TORONTO - Police planes should patrol Ontario's skies, and any driver going 50 kilometres an hour over the speed limit should be automatically considered a street racer and have their car seized, provincial police Commissioner Julian Fantino said Monday in calling for new strategies to stop dangerous driving.

More needs to be done to stop people who drive aggressively, Fantino said, and he called for some new "meaningful consequences'' to make drivers change their habits.

"I'm advocating that if you speed 50 kilometres over the speed limit, you're racing,'' Fantino said.

"And then we should apply the racing laws to that and seize the vehicles and do whatever else is necessary.

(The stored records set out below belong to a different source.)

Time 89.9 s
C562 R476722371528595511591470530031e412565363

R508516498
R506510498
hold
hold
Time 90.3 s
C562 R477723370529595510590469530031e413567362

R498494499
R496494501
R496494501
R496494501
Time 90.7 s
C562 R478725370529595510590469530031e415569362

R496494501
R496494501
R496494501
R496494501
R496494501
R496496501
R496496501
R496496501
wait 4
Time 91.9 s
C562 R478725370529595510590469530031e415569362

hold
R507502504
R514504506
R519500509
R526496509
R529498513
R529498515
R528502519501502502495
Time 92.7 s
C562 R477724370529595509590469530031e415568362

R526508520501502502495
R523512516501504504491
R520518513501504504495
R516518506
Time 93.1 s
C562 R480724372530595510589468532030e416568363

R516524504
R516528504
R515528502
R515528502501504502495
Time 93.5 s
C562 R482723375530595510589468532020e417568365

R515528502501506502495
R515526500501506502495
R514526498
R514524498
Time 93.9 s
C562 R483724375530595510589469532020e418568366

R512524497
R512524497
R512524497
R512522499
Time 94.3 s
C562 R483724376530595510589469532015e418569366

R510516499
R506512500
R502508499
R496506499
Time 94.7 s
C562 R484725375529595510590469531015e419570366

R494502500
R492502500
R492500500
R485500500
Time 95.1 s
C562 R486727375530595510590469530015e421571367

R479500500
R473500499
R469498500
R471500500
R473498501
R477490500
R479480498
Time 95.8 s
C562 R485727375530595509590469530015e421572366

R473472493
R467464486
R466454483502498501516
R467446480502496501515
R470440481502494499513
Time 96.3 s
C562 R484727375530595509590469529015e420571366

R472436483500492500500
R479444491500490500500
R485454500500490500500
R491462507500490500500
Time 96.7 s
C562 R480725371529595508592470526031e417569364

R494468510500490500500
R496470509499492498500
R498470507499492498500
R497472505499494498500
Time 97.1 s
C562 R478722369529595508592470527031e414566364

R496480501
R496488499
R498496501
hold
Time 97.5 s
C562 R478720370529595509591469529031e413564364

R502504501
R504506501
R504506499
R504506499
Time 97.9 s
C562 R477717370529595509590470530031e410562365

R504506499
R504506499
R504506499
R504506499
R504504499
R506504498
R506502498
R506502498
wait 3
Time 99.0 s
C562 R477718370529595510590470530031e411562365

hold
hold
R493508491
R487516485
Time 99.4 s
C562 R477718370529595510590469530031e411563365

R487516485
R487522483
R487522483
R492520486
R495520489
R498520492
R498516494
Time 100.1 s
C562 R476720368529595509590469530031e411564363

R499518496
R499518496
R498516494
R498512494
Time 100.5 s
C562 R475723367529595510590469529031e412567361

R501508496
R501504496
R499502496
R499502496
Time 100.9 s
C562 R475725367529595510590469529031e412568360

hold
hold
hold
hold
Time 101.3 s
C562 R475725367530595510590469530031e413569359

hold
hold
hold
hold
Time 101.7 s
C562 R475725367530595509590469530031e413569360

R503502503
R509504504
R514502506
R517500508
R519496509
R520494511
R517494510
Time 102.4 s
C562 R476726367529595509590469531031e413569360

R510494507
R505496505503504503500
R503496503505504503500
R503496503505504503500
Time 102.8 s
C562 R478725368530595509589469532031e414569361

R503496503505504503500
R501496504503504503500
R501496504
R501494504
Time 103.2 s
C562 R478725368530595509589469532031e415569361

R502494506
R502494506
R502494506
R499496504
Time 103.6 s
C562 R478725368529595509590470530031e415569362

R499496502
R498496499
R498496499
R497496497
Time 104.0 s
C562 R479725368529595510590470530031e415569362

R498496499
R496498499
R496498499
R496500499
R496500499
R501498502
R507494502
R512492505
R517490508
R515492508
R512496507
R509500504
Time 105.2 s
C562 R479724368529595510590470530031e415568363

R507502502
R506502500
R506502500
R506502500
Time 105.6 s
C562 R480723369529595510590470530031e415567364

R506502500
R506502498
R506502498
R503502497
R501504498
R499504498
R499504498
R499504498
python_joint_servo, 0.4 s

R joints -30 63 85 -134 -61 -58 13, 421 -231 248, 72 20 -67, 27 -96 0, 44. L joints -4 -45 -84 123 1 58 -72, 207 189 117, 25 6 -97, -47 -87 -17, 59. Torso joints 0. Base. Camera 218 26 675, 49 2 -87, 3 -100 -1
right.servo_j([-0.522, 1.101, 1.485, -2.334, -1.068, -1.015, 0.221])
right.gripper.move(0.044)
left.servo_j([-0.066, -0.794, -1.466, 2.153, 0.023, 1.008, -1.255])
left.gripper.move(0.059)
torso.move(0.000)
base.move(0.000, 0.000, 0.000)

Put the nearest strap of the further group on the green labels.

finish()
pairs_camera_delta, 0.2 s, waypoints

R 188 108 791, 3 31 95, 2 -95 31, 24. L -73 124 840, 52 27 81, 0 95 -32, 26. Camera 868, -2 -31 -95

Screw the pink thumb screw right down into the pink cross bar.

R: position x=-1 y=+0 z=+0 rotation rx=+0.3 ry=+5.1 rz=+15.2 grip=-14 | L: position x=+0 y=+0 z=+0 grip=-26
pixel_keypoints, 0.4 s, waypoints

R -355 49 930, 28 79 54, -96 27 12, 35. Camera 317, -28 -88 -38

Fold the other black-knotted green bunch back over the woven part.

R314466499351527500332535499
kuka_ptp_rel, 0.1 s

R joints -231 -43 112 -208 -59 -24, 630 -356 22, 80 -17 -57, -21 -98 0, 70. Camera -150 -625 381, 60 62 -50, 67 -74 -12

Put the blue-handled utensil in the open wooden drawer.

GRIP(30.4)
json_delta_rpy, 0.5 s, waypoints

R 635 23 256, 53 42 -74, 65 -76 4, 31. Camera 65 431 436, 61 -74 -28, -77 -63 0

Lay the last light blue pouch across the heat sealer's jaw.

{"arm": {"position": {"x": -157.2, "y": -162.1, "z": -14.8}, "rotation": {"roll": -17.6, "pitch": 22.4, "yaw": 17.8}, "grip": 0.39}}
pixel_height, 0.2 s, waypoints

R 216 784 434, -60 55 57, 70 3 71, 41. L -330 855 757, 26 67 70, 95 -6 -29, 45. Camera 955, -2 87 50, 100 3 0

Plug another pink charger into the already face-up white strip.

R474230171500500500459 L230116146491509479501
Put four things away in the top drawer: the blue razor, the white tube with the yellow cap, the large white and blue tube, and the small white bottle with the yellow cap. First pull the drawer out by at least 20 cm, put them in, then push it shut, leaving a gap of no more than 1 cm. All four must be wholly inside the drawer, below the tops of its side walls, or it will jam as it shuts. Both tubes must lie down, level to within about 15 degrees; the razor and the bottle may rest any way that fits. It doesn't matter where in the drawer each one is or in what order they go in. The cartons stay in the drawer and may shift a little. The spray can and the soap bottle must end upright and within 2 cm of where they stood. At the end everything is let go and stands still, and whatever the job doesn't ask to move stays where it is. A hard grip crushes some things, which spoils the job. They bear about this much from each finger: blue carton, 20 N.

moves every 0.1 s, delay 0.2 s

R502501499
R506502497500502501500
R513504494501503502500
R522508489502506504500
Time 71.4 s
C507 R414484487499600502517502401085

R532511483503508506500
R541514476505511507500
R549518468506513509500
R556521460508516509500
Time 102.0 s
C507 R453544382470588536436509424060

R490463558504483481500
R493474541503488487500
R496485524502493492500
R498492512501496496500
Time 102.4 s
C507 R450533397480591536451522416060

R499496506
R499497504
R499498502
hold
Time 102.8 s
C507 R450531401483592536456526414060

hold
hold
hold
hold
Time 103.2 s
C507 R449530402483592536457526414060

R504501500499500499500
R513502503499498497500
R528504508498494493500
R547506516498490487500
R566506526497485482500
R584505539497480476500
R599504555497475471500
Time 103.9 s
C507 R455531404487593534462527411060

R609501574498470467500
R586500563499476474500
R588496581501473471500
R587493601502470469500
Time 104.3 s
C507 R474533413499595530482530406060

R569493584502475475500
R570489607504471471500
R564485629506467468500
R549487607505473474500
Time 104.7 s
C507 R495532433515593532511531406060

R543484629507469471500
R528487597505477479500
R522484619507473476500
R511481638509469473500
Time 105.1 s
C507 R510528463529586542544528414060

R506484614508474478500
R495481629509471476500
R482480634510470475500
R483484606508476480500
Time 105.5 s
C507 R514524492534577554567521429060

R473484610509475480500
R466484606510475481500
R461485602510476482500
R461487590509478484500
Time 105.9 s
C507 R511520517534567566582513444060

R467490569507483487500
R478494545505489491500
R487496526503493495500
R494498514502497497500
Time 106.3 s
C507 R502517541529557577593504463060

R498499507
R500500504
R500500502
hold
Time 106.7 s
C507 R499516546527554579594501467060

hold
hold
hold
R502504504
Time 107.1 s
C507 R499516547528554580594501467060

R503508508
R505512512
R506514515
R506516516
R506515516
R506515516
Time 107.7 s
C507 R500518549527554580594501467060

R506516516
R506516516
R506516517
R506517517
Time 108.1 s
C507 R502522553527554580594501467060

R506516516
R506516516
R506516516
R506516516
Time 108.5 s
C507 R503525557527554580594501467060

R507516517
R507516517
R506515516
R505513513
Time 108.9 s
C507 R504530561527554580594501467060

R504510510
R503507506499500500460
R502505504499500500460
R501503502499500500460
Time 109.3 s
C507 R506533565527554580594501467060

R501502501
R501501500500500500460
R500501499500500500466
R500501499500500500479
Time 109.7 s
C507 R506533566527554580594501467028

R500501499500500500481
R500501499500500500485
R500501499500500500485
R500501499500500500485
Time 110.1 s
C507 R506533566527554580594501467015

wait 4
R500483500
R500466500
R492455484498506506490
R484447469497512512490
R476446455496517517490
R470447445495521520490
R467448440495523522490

We have to stop all this.''

Fantino visited Ohio this past weekend to see how police planes are being used to catch dangerous drivers, and he said he'd like to import that idea to Ontario.

In just 30 minutes, he watched Ohio police take down eight "high-end'' speeders, and he became convinced the program should be brought across the border.

Fantino said the plan has no downside and would have negligible costs, considering the savings gained from preventing tens of thousands of deaths and injuries, plus costs associated with damages, insurance and lost productivity.

"If you factor all those things in, as I think we should, this is a minimal expense, one that I think is cost-effective, but more so, it's very effective in terms of saving lives,'' Fantino said.

The police force is launching a feasibility study to see if a similar program would work here, but Fantino doesn't think it will be a hard sell.

"I don't know that we're going to have a whole lot of difficulty here, but I wanted to do all the homework, look at all the ups and downs, pluses and minuses, and then put my case forward to the decision-makers,'' he said.

Bill Grodzinski, the commander and chief superintendent of the provincial police's highway safety division, said launching police planes isn't a new idea.

The force had planes watching motorists from the skies between 1965 and 1981, but the program was discontinued for reasons including cost, he said.

The force also borrowed an RCMP plane two years ago for a weeklong pilot project and was then convinced it was just a matter of time before the idea would be revisited.

"We liked the results, but obviously these types of activities involve a fair amount of investment, so at that point, we kind of put it on the backburner,'' Grodzinski said.

"We were waiting for the time to go back and have another look at it, and that time is clearly now.''

He said some initial cost estimates suggest Fantino's plan is affordable: leasing a plane would cost about $200 an hour, while purchasing a plane could cost some $380,000.

"When you consider the offsets of saving one life, that's a fairly reasonable investment,'' Grodzinski said.

When asked about the idea of putting police planes in the air, Premier Dalton McGuinty said he had not yet heard about the idea officially.